Um manto sagrado Tupinambá que desde 1689 estava em Copenhague, na Dinamarca, voltou ao Brasil no começo de julho. A peça, que é utilizada por pajés em rituais, havia sido levada e possivelmente dada a famílias nobres ou à monarquia do país europeu.
O processo de restituição do item histórico que agora está no Museu Nacional, no Rio de Janeiro (RJ), começou ainda em 2002, a partir de pedido da comunidade Tupinambá de Olivença, em Ilhéus (BA). Em agosto do ano passado, com a atuação da embaixada brasileira, foi anunciada a devolução (chamada de "doação" pelo Museu Nacional da Dinamarca).
Os Tupinambás foram as primeiras pessoas encontradas pelos europeus ao desembarcarem no país no período colonial. Os mantos, que medem cerca de 1,80m e tem 80cm de largura, eram feitos com penas de guará, ave com plumagem vermelha, amarradas e entrelaçadas pelo cálamo (uma espécie de "caule" das penas) com tecelagem de uma trama de fios vegetais.
Outros 10 mantos retirados do Brasil estão localizados em museus europeus: há peças na Itália, na Suíça, na Bélgica e na própria Dinamarca. Em 2000, o manto já tinha visitado o Brasil para ser exposto na "Mostra do Redescobrimento", exposição realizada na capital paulista sobre os 500 anos de história do país.
Deixados de lado
O Conselho Indígena Tupinambá de Olivença (CITO) divulgou nota na última quinta-feira (11/7) afirmando que seus representantes não puderam fazer a recepção da peça, nem cuidar dela de acordo com os ritos tradicionais de seu povo.
Segundo o CITO, a chegada do manto ao Museu descumpriu acordo, firmando em maio deste ano, "que haveria uma recepção coordenada pelo povo Tupinambá ao manto, como nossos anciões orientavam, para o bem espiritual do nosso povo e do próprio manto". "Além disso, foi dito que nenhuma decisão sobre este patrimônio material e imaterial do povo Tupinambá seria tomada sem nossa consulta", destaca a nota.
Segundo a artista e antropóloga Glicéria Tupinambá, que integra o Grupo de Trabalho do Ministério dos Povos Indígenas para a recepção do manto, ele não está sendo tratado com o “cuidado cultural” que lhe é devido e a indígena só foi avisada sobre sua chegada ao país quando já estava no museu.

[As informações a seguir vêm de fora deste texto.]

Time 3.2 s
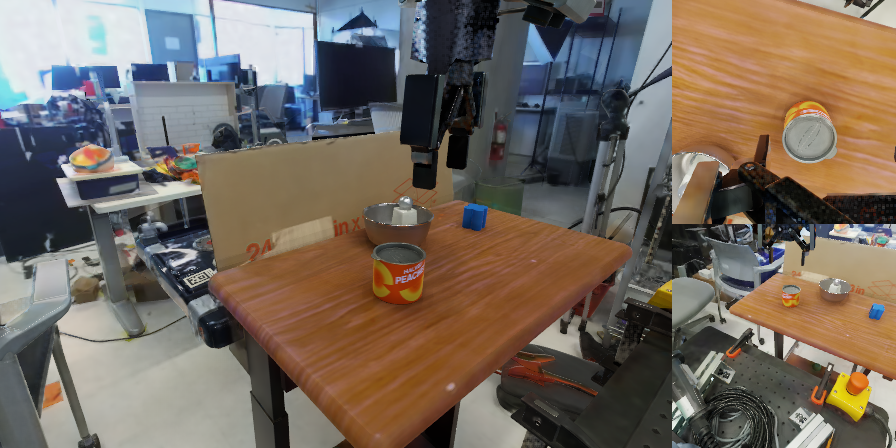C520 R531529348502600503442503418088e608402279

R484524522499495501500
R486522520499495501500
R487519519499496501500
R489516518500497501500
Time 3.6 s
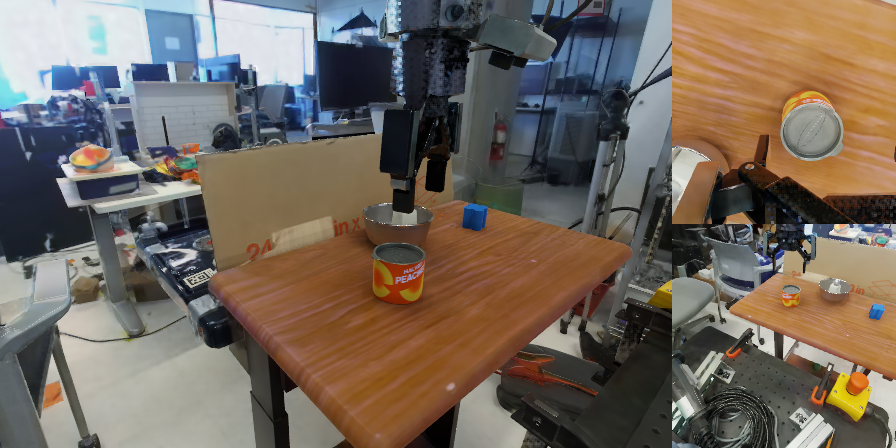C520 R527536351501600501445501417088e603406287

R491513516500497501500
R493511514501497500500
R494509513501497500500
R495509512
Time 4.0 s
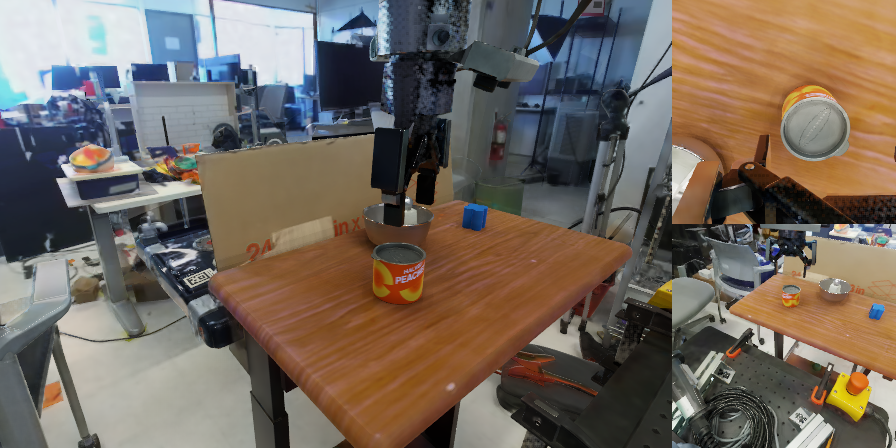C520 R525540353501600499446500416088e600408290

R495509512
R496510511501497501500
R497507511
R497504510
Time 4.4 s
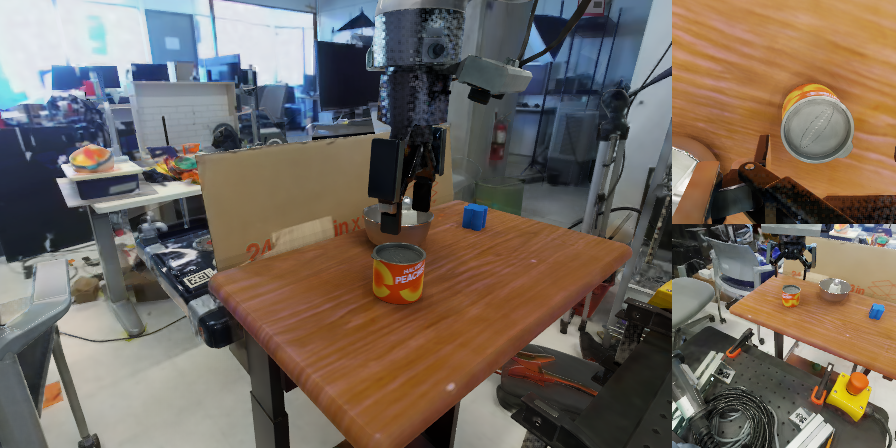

“Nós, do Grupo de Trabalho, iríamos tratar de como seria a recepção, para a acolhida ao manto quando chegasse. A gente não estava sabendo quando o manto chegou. Não só repatriamento institucional com embaixador e museu é necessário, mas também a presença dos rituais e cerimônias religiosas. Diferente de tratar o manto como simplesmente um objeto”, explica Glicéria.
No comunicado enviado à imprensa para anunciar a chegada do manto, a direção do Museu Nacional do RJ declarou: "Neste momento, pedimos a compreensão de todos, pois queremos organizar a apresentação do manto com todo cuidado e respeito aos saberes dos povos indígenas, com quem estamos trabalhando em harmonia e contato direto, através do Ministério dos Povos Indígenas".
Segundo informações publicadas na Imprensa, o manto passa por um descanso e será seguido por rituais indígenas e um evento de apresentação. Ele ficará exposto ao público numa sala de 100m² da Biblioteca Central do Museu Nacional, localizada na Quinta da Boa Vista, no bairro de São Cristóvão. Essa será a sua casa até que as obras do palácio bicentenário, destruído por um incêndio em 2018, sejam concluídas.
Réplicas
Todos os anos, o povo Tupinambá de Olivença relembra a morte de Marcelino, líder indígena perseguido, preso e assassinado em 26 de setembro de 1937. Nessa celebração, é realizada uma marcha para a qual produzem réplicas dos antigos mantos.
A artista e professora indígena Célia Tupinambá é a primeira, em 400 anos, a produzir mantos Tupinambá que substituem os originais em rituais. "Eu vejo essa movimentação como se fosse dos próprios ancestrais querendo voltar para o seu território", explica. "Se você pensar que esses objetos são sagrados e eles estavam em uma missão, agora chegou o momento deles fazerem o retorno para seus territórios."